A host of digital tools such as virtual coaches and digital diaries are available today that make patient-centred care, a reality. Patients with chronic pain can record, monitor, and access their pain data, closely trace patterns. These insights that can inform and push them towards choosing a better diet, exercise routine, and lifestyle.

Patients want more accessibility to their healthcare provider and may require support anytime. However, this support can be hard to come by, especially at odd hours. On the other hand, one of the biggest advantages of virtual tools is that support is available anytime, anywhere. This makes them an ideal solution for patients with chronic pain to avail on-demand support. In the absence of a consistent in-person supervisor, they can use a virtual coach who remotely monitors and guides them through their medication and exercise regimens that are integral to pain management. They are also able to log their pain patterns, moods, sleep data, and activities and understand whether their coping strategies are effective or need improvement.

Undoubtedly, digital platforms are valuable in the management of patient care with their strong alignment to each patient’s expectation and needs of personalised care. They can play a key role in enabling easy access to reliable information, on-demand support, user-friendly navigation etc. There are challenges, however, that could derail the radical changes, which technology can bring to healthcare systems. For instance, research suggests that patients feel a natural reticence in sharing highly personal/confidential health data on an app or online tool. Patient sensitivities over data privacy and security breaches can override the advantages of any feature or functionality these apps promise.

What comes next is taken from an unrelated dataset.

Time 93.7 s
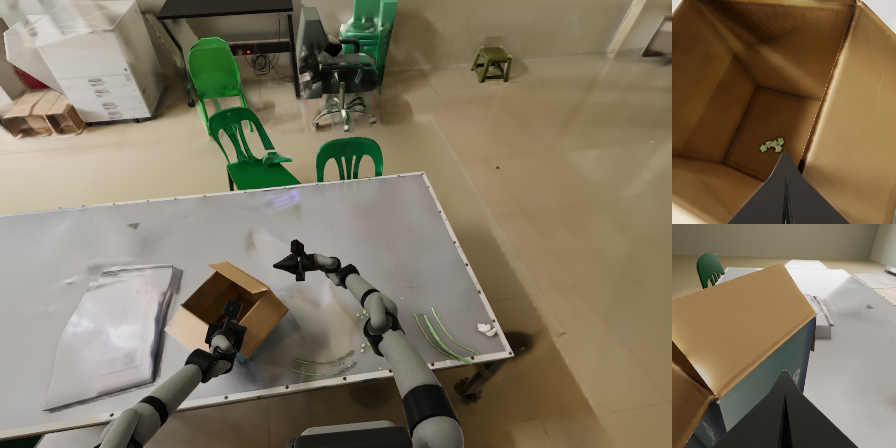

After all, the success of personalised digital health systems depends on the extent to which patients can trust the healthcare provider with regards to: “Is my confidential data in safe hands? And is my care provider using the most relevant insights to deliver the care I need when it matters the most to me? Health care providers and medical device manufacturers investing in digital solutions need to address these concerns and plug systemic vulnerabilities, on priority. Some of the measures that have proved to be effective include implementing physical and digital access controls, electronic audit trails, and risk analyses. Of course, giving the patient the choice to share their personal information voluntarily and the choice to opt out is important too.

Ensuring the data safety and empowering patients with knowledge and choice will be key in shaping the future of digital healthcare.